The only function of the assault on the reputation of Ralph Miliband was to punish and discredit his son. This operation, masterminded the Daily Mail and its editor — a reptile courted assiduously in the past by Blair and Brown — has backfired sensationally. It was designed to discredit the son by hurling the “sins of the father” on the head of his younger son. Instead, Edward Miliband’s spirited response united a majority of the country behind him and against the tabloid.
Ralph, had he been alive, would have found the ensuing consensus extremely diverting.
The Tories and Lib-Dems made their distaste for the Mail clear, Jeremy Paxman on BBC’s Newsnight held up old copies of the Mail with its pro-fascist headlines (“Hurrah for the Blackshirts” the best remembered), two former members of Thatcher’s cabinet defended Miliband pere with Michael Heseltine reminding citizens that it was the Soviet Union and the Red Army that made victory against the Axis powers possible in the first place and an opinion poll commissioned by the Sunday Times revealed that 73 percent supported Ed Miliband against the Rothermere rag.
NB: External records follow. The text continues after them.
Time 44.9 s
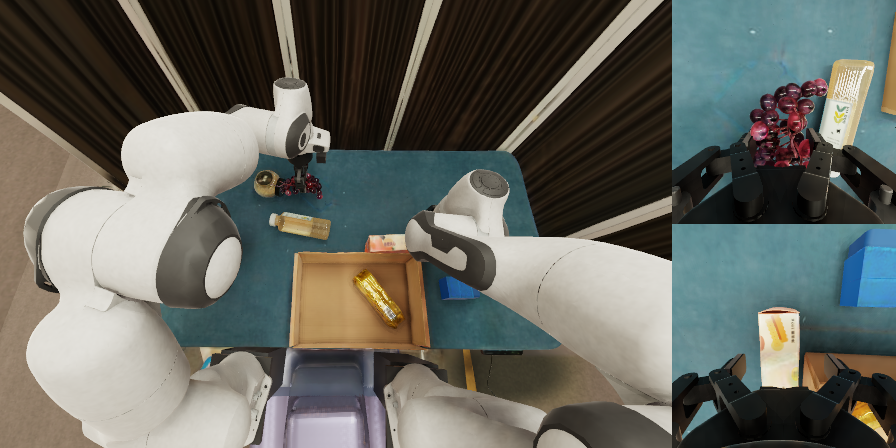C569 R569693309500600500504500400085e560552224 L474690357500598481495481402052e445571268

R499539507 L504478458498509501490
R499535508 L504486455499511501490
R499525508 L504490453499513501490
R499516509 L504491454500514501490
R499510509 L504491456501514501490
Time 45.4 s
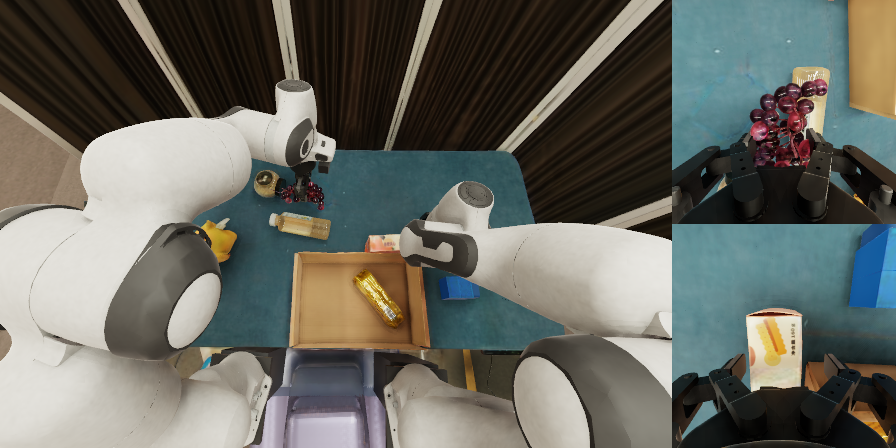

Did these figures compel the paper to hire a hack writer to carry on the Mail campaign in a marginally more “sophisticated” style, but replete with smear and innuendo? If Paul Dacre is soon put out to pasture on his large estate in Ireland, the story will have a Hollywood ending. The triumph of good against evil, as one might say, using the language often deployed by tabloids and politicians in these bad times.